The weeds initially colonize the “dirt” and will begin to produce complex sugars and simple proteins that they will exude out of the root systems that they lay down. This will feed specific microbes that will in turn start a cycling of nutrients at the root zone and make it inhabitable for invisible life. In this trading relationship the plants will swap the sugary plant nectars excreted through their root systems, for water, minerals and for protection, while symbiotically the microbes build synergistic networks around the roots where they find this food. When we spray these plants with chemicals, we not starve these organisms by cutting off their food supply, but indiscriminately chemically annihilate them. These organisms are required to build underground water reservoirs for excessive rain, storing it for future plant use and they free up and cycle nutrients from inorganic to plant, and ultimately animal and human availability.

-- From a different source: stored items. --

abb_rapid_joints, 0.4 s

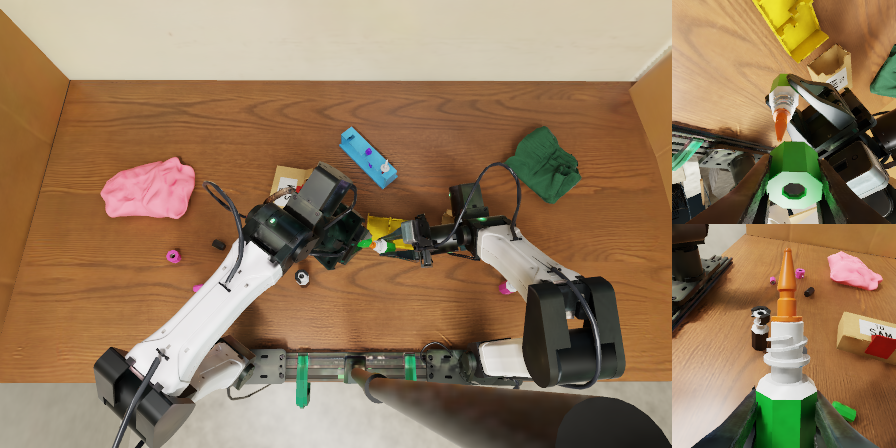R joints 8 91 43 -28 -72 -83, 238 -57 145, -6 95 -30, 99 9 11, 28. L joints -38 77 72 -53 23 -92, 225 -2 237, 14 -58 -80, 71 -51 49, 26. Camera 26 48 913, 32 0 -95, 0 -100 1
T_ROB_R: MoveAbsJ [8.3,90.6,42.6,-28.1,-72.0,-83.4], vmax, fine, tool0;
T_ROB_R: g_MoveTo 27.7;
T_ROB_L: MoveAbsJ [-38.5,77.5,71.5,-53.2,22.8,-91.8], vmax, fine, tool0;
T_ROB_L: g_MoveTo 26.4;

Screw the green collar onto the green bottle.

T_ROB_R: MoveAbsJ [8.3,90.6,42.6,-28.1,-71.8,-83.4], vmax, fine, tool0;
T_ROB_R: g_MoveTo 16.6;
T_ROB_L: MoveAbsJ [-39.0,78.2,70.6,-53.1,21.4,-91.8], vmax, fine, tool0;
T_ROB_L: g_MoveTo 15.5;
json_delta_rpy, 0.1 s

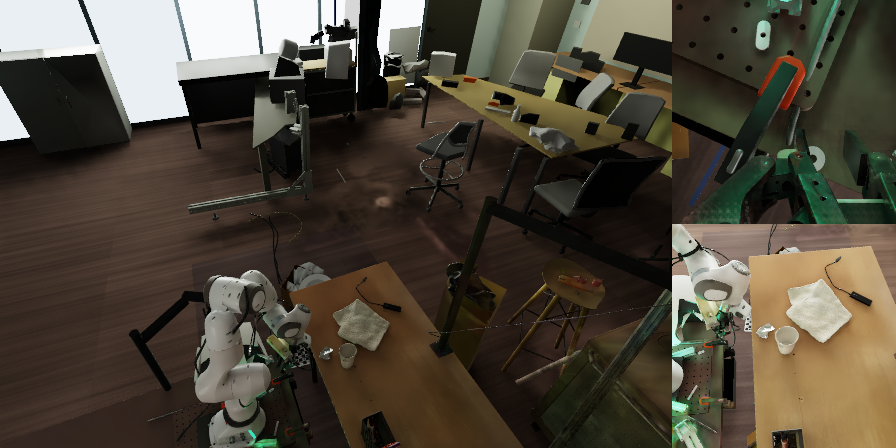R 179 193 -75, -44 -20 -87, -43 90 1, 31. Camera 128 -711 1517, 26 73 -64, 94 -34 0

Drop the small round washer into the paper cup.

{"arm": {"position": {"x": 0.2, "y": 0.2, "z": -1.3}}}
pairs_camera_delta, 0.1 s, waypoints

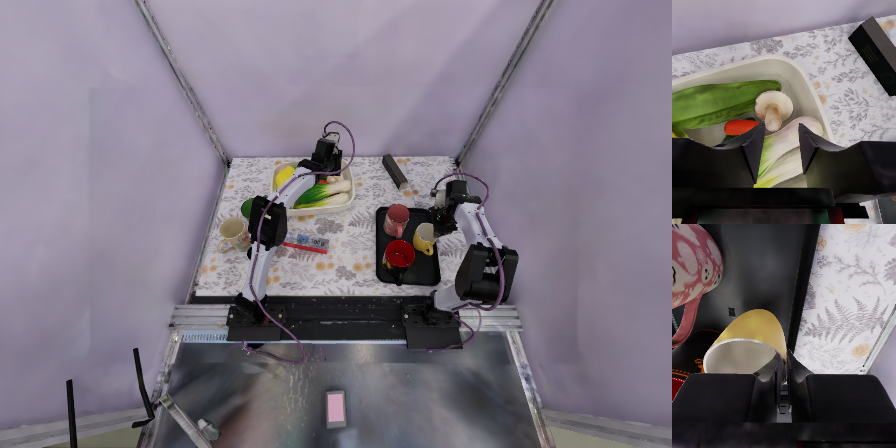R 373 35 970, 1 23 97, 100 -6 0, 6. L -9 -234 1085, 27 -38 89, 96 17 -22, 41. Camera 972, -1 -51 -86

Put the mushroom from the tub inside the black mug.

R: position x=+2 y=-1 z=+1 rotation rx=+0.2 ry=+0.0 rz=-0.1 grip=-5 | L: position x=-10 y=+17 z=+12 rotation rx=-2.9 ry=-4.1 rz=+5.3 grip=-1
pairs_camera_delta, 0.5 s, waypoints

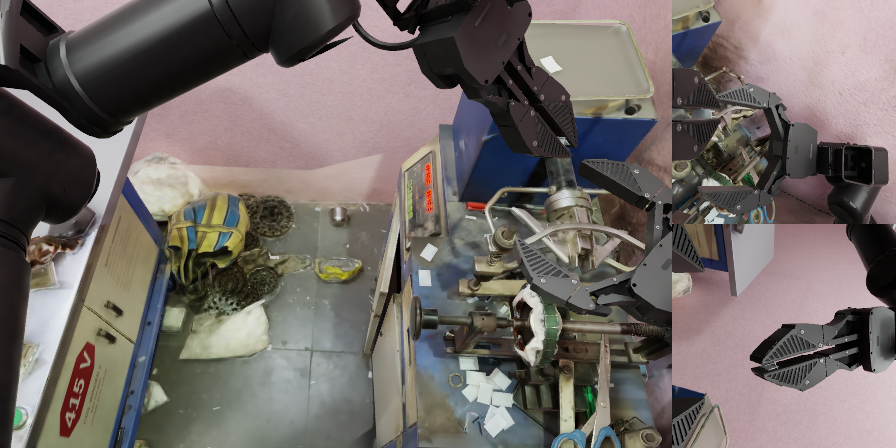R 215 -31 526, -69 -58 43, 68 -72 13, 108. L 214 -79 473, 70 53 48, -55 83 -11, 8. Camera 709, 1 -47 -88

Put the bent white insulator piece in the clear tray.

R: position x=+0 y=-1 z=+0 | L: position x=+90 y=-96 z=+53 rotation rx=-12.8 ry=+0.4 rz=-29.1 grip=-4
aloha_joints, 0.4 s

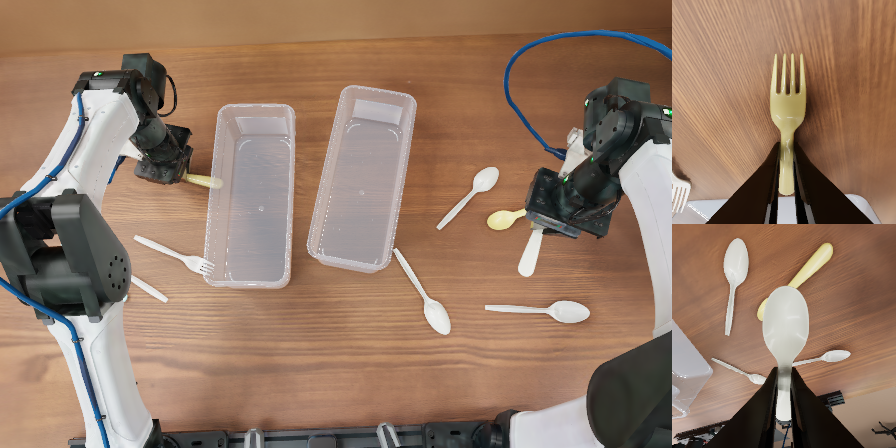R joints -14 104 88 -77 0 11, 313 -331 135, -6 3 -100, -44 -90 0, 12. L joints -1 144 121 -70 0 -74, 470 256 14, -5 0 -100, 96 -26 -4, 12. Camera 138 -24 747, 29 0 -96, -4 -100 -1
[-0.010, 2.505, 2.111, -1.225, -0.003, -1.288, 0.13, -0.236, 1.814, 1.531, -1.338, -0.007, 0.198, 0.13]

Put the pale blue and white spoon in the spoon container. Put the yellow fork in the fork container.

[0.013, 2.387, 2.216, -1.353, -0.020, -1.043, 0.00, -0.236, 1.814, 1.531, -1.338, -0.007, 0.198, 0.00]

So now we get to our step two, as having let the ground be colonized by these “weeds” we began to mow them. By dropping their biomass by mowing, it provides building materials for the microbes to begin to build complex soil structures. They are integrating this organic carbon material, eating it, pooping it, tunnelling through, and rearranging pieces, sequestering carbon and makings soil. There is an army building beneath your feet.

This year, after mowing, I decided you use some macroscopic helpers and am adding sheep to the system. Sheep will accelerate this even faster. Their tiny cloven hooves will press the mow clippings and trampled plants into the soil where the microbes will gain further access as they are recycled into the soil system building biomass. The sheep love many of the plants that are growing there and that we find undesirable and that our horses refuse to eat or even sometimes find toxic. They dutifully chomp away on these buffets of sheepy favorites and as they mow this “lawn” in a more natural fashion, they will also be inoculating the soil with more microbes. The land desires the presence of ruminants like sheep. Their saliva, urine and poop are all loaded with microbe feeding goodness. The bacteria growing in the fermentation chambers of the sheep’s rumen will further add to the soil building crew invisible to our unaided eyes.

Yes the lawn area is still weedy, it is however now green; clean shorn, tidy and a building ecosystem. As the soil begins to build beneath the weeds, the environment will become more conducive to the survival of grass, and the weeds will naturally find it inhospitable and disappear as the ecological system shifts away from them.  The next step will be to begin adding a bit of pasture seed maybe next spring and begin the grass cycle. I anticipate that within a few short years, I will have a nice lawn along with free topsoil, and a little more free sheep and horse grazing.